Just before the holidays I was having a rough time at home. Communication was not good, and not being able to have my own place was taking its toll. There was a bit of conflict and the result of all this was that I began to experience a certain amount of anxiety. I don’t mind admitting that I decided to seek help.
I have been through intense counseling at other times in my life. This wasn’t new to me and seemed like the best way to have someone objectively help me review my problems and come up with some things I could do to make my life better.
I only went to appointments a few times, but it turns out that was all I needed. The first few times I spent the hour getting things off my chest. Then, I guess the 4th or 5th appointment, she asked me a question, “does it make you happy?”.
She told me that this is the question that I should ask myself in pretty much any given situation. I realize that the value of happiness is not just summed up in the moment, but that one has to think about whether any long-term consequences will or will not make one happy.
Thinking about how to be happy does not make one selfish.
Happiness is a state of being, a state of mind. Being happy is a decision one makes about how to live life, it is not something that just happens.
I asked myself what I wanted in this life. I have asked that question at various times in my life. I have discovered that all I really want is to be happy. I have also learned that even after losing almost everything, I still have more than enough in my life to be happy about.
What makes me happy?
Spending time with my grand-daughter, feeling her cuddle up to me in the night. Sunshine. Animals. Good books. Writing. Pretty jewelry, which does not have to be at all expensive, and a great haircut.
Flowers, a cold drink on a hot day. Handmade gifts, given and received. Photographs. Long conversations with old friends. A cup of wonderful coffee.
Talking with my son, listening to my grand-daughter, talking with my daughter-in-law. A weekend away from home. Delicious food. Chocolate.
It also makes me happy to help someone. Being there when a friend is needed. Giving encouragement and affirmation. Sharing good news. Letting someone help me.

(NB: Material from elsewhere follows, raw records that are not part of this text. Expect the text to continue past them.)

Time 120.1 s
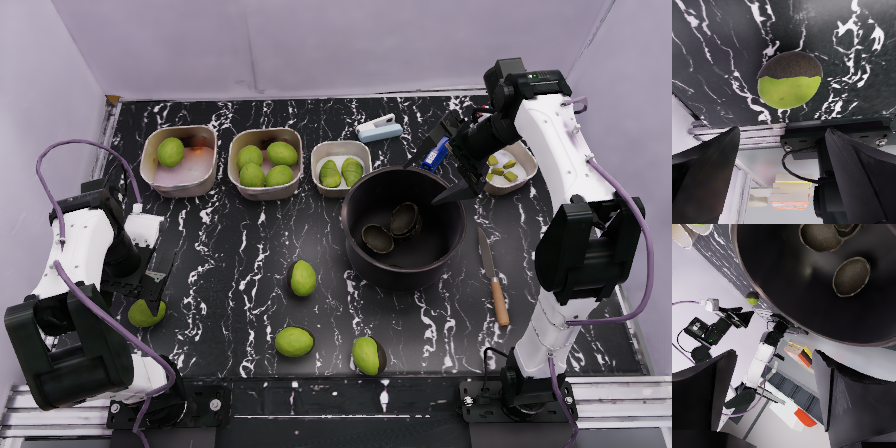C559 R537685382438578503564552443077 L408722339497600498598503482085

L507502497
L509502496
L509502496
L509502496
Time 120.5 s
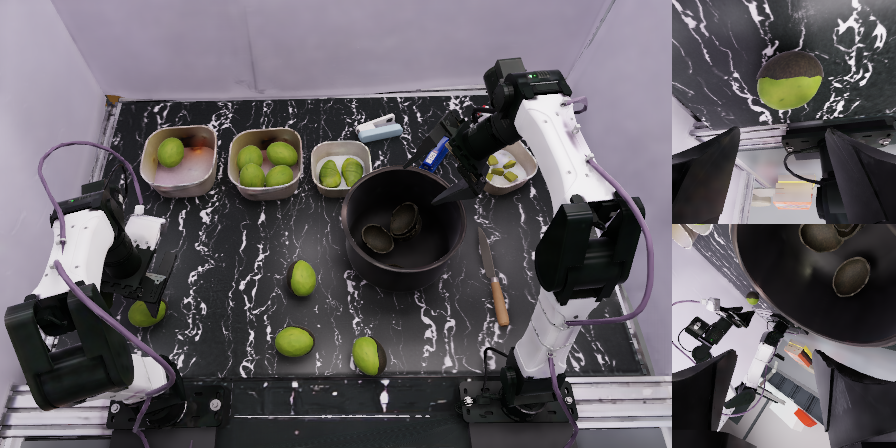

It makes me happy to be grateful. Letting go of the worry about what is to become of me and instead becoming grateful for what I have, and the knowledge that it is enough. This makes me feel such a peaceful happiness, like sleeping in the arms of a loved one.
Pretty much anything that does not serve the purpose of happiness and love is no longer important to me. I do get concerned about what is going on in our country and in our world because I truly believe that everyone else deserves to be happy too. I realize that everyone has different ideas about what will make them happy and for some it involves justice. I believe everyone should have the justice they need. It makes me happy to bring the awareness of these needs to others, because I believe that the sooner we all work to make life better for everyone, the sooner we can all realize peace.
What makes me happy? It’s up to me to decide that every day.
Your turn now! What makes you happy?